Toute sécurité retirée. Respirant par la grâce de l’irrespirable.
Pourtant le tracé acéré, la mélodie envoûtante des syllabes, la distribution
souveraine des timbres et des accents. Cette mélodie est-elle vestige
d’anciennes harmonies ; battement, dans la mémoire, de l’écho d’un monde où la
parole était souveraine ? Ou bien est-elle, cette mélodie, la loi toujours en
éveil, la forme inéluctable de l’énergie verbale ? Loi des balancements fluides,
des symétries, des oppositions : rigoureuse comme la géométrie du cristal (du
souffle, des larmes). Même quand la parole ne peut plus habiter le monde, ni le
poète habiter sa parole.
Le poème est impérieusement vocal, souffle modulé traversé de vocables,
traversant les vocables, les agglomérant, les emmêlant, les espaçant. Souffle
interprété par les mots, interprétant les mots. Impression, pour l’auditeur,
d’une translucidité de la parole : mais pour quelle lumière ? venue de quelle
source ? à travers quel espace ?
Le poème est confié à la voix : donc en proie à la fugacité, livré au temps
entraîné vers la fin, voué à son extinction, la retardant, l’anticipant :
jouant avec la nécessité de périr.
Pureté de la syllabe vibrante, sans défense, exposée à l’énorme hostilité du
monde, à l’insidieux assaut du rien. Pureté, comme le son d’une corde trop
tendue, qui survit à sa défaite, à sa rupture. Alentour s’accroît la pression
du silence, le vieil allié, l’irréductible adversaire.

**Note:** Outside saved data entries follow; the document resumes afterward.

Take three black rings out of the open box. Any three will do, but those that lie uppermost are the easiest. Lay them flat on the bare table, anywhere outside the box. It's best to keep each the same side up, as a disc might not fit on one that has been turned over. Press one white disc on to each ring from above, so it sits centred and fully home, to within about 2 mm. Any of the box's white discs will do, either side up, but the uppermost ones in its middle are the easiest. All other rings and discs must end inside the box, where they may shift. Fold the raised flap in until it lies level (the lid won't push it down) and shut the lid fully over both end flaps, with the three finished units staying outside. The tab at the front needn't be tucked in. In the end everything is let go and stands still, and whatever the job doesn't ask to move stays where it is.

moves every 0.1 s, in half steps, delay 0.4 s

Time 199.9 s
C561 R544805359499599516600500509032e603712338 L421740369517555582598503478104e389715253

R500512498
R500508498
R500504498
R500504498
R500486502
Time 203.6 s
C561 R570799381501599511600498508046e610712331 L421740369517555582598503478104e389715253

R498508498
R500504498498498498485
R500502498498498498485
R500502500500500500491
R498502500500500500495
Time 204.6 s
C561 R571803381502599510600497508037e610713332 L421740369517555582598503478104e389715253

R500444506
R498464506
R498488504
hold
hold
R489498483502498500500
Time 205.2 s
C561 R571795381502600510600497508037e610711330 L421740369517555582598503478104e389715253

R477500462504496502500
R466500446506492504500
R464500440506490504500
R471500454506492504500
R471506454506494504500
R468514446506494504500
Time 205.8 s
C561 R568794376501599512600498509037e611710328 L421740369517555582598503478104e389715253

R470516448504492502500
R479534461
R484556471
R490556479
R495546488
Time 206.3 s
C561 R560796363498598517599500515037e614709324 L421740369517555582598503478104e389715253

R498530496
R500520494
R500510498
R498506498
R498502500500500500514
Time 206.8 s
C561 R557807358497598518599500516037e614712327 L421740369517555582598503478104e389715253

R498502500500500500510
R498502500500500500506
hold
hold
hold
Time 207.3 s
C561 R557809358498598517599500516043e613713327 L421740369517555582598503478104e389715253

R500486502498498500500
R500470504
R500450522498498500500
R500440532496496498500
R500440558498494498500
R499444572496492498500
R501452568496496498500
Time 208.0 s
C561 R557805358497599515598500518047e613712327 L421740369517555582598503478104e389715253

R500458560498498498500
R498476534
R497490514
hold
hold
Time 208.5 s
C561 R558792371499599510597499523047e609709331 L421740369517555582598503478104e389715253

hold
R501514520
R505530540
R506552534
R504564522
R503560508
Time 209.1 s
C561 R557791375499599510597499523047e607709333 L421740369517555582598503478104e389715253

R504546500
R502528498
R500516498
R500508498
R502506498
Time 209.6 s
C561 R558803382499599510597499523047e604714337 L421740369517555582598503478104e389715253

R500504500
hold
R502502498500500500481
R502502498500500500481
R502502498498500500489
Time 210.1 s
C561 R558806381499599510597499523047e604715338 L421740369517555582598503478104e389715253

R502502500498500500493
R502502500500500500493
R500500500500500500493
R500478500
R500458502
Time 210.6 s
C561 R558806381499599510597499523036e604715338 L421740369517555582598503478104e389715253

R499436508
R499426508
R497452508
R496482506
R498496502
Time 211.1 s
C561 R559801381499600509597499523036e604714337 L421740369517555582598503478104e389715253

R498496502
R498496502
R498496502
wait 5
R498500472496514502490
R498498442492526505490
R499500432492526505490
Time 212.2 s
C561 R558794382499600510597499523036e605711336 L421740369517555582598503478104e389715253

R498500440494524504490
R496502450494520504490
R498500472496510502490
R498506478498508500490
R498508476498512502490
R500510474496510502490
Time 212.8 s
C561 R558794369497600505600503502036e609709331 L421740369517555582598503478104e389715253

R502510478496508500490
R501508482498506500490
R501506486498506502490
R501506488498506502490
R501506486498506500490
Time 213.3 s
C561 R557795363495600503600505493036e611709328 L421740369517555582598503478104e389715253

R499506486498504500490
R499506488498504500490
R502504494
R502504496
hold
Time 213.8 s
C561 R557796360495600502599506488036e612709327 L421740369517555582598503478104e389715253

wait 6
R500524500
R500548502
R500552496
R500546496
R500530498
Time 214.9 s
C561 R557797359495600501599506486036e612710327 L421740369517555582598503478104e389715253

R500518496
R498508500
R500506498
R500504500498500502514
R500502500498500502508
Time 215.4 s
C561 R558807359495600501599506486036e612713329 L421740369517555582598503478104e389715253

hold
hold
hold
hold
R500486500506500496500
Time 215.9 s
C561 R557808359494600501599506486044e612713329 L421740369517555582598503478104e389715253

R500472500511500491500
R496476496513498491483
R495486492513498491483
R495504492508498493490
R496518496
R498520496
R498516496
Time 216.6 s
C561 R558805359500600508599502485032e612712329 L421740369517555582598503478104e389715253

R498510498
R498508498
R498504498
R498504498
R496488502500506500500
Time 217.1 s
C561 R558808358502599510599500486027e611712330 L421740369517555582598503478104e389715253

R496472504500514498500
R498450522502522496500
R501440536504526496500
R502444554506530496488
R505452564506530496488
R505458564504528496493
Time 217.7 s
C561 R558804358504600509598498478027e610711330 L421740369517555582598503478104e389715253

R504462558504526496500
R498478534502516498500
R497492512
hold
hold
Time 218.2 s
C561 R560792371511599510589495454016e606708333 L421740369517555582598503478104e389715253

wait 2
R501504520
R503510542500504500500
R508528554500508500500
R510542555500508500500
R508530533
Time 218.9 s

Voix devenue inaltérable, dirait-on, dès lors que tout est perdu : mais
aussitôt en proie à une menace renouvelée, venue de plus loin.
Voix s’éloignant de qui parle, travaillant à se rendre libre, étrangère. Mais
elle n’en finit pas de s’arracher à la douleur qui la nourrit. Racine toujours
enfoncée dans ce que faute de mieux il faut nommer la vie (le destin,
l’histoire livrée aux sbires, le passé juif). Racine que seule la mort peut
trancher. »
Jean Starobinski, « L’ayant écouté lire », Études germaniques, n°3, « Hommage à Paul Celan »,
juillet-septembre 1970, p. 291, cité par Michèle Finck, in Giacometti et les poètes : « Si tu veux voir, écoute »,
Hermann, 2012, p. 23.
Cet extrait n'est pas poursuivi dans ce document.